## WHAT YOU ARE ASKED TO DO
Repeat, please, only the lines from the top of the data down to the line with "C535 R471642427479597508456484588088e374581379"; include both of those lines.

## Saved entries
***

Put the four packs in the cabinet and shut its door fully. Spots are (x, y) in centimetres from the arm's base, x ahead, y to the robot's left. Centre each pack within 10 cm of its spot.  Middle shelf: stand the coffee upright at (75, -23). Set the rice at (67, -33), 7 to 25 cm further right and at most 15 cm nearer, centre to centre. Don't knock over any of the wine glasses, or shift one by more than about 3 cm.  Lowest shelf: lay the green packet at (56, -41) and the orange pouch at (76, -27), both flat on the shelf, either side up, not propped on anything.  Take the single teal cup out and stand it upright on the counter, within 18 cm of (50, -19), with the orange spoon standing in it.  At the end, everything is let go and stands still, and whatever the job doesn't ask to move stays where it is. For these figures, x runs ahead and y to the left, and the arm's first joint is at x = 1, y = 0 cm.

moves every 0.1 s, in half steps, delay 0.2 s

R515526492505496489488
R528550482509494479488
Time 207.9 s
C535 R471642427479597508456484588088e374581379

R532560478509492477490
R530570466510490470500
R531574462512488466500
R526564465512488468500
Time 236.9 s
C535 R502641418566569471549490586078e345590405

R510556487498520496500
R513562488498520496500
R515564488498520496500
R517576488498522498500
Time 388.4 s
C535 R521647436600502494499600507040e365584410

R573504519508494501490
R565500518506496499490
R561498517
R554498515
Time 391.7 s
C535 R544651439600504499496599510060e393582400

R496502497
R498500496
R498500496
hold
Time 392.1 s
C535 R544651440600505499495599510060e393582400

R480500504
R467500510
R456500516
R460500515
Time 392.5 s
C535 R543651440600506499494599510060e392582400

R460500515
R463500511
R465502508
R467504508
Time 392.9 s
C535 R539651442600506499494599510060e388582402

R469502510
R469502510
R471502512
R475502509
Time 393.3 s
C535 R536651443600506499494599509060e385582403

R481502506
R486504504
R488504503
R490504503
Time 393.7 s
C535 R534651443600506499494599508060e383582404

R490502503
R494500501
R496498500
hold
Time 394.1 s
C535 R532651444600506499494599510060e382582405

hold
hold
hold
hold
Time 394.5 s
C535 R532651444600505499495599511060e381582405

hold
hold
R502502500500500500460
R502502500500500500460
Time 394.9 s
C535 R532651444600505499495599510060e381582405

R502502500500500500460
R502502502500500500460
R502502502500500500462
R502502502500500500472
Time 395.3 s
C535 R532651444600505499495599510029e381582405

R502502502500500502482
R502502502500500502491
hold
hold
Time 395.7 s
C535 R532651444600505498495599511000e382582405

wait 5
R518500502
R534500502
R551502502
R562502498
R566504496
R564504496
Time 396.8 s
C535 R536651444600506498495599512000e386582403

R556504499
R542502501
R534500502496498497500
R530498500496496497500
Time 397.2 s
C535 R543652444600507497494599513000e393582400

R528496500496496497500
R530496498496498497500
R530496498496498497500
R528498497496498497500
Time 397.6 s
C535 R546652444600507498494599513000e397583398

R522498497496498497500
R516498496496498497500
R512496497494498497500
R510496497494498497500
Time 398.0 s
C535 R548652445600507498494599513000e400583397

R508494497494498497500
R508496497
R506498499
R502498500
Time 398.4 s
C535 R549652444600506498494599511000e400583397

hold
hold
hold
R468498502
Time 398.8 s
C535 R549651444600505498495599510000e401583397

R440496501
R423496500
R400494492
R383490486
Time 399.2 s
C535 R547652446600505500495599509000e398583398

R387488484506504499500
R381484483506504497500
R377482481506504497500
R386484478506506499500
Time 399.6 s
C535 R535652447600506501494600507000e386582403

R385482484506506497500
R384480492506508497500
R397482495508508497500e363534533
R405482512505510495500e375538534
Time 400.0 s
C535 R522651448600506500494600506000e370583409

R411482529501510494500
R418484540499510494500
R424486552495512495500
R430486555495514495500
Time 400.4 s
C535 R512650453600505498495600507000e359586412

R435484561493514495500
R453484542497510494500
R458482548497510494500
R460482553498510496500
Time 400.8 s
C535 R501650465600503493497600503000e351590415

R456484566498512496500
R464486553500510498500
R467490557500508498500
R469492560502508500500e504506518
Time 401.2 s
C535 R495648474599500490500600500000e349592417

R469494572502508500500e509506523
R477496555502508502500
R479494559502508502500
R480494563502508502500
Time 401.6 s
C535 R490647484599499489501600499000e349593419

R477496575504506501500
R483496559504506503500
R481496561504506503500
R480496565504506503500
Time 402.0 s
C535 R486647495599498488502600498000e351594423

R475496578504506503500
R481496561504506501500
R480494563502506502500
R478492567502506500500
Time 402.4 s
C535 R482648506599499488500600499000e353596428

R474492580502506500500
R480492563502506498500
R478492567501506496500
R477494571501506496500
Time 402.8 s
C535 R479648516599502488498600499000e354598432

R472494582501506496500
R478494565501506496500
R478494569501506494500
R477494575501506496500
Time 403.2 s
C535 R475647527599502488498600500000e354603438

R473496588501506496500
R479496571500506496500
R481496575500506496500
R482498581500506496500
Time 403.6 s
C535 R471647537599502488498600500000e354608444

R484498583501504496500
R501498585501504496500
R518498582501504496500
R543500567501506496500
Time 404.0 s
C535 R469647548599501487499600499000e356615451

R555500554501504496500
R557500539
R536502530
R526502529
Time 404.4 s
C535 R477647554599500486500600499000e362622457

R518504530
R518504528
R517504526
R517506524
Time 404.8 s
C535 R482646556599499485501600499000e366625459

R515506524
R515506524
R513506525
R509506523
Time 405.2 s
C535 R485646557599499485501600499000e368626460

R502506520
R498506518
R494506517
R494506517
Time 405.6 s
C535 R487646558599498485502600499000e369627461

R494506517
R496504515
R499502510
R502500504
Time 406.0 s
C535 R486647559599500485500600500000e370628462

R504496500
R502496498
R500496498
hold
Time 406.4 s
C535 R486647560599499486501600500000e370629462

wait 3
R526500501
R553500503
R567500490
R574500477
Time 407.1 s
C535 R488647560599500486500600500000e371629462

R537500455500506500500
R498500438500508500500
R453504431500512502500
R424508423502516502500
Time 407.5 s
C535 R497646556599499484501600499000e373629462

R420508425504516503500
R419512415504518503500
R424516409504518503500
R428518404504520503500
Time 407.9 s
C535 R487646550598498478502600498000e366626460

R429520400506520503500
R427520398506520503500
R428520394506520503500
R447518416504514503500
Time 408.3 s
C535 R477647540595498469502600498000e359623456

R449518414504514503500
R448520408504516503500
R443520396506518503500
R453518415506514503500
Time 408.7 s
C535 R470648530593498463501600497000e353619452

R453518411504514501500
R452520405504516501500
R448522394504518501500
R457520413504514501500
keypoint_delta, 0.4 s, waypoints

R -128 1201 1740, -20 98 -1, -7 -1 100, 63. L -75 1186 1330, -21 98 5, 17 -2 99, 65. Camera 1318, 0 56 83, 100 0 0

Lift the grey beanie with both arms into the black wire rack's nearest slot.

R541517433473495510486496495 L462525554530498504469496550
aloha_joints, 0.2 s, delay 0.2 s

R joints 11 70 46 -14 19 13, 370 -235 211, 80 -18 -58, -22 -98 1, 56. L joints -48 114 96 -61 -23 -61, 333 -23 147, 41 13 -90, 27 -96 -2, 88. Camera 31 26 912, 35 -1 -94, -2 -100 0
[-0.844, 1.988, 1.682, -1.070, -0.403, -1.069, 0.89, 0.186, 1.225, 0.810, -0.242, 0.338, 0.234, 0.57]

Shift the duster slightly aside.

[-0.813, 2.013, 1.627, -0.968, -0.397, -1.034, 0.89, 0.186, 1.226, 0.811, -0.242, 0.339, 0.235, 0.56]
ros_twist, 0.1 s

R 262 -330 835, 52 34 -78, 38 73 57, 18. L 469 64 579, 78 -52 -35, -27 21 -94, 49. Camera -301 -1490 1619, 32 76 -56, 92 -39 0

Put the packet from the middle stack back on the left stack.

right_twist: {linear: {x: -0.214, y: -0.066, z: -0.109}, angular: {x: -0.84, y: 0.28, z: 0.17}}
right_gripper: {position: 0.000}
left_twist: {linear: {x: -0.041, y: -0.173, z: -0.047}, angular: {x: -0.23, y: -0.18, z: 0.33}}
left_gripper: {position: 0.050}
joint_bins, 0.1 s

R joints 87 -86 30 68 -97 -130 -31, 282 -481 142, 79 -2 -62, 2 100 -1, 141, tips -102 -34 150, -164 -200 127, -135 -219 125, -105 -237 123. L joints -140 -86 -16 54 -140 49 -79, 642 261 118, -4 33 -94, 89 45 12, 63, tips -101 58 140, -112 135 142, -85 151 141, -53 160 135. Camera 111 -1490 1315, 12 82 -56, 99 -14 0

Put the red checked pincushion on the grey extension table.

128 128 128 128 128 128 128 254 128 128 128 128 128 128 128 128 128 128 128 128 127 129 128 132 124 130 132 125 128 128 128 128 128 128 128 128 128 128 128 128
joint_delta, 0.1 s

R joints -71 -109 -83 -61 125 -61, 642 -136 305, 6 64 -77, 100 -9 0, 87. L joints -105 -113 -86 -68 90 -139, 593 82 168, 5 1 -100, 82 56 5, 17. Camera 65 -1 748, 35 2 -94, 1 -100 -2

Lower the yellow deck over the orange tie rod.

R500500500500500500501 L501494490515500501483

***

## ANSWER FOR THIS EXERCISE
Put the four packs in the cabinet and shut its door fully. Spots are (x, y) in centimetres from the arm's base, x ahead, y to the robot's left. Centre each pack within 10 cm of its spot.  Middle shelf: stand the coffee upright at (75, -23). Set the rice at (67, -33), 7 to 25 cm further right and at most 15 cm nearer, centre to centre. Don't knock over any of the wine glasses, or shift one by more than about 3 cm.  Lowest shelf: lay the green packet at (56, -41) and the orange pouch at (76, -27), both flat on the shelf, either side up, not propped on anything.  Take the single teal cup out and stand it upright on the counter, within 18 cm of (50, -19), with the orange spoon standing in it.  At the end, everything is let go and stands still, and whatever the job doesn't ask to move stays where it is. For these figures, x runs ahead and y to the left, and the arm's first joint is at x = 1, y = 0 cm.

moves every 0.1 s, in half steps, delay 0.2 s

R515526492505496489488
R528550482509494479488
Time 207.9 s
C535 R471642427479597508456484588088e374581379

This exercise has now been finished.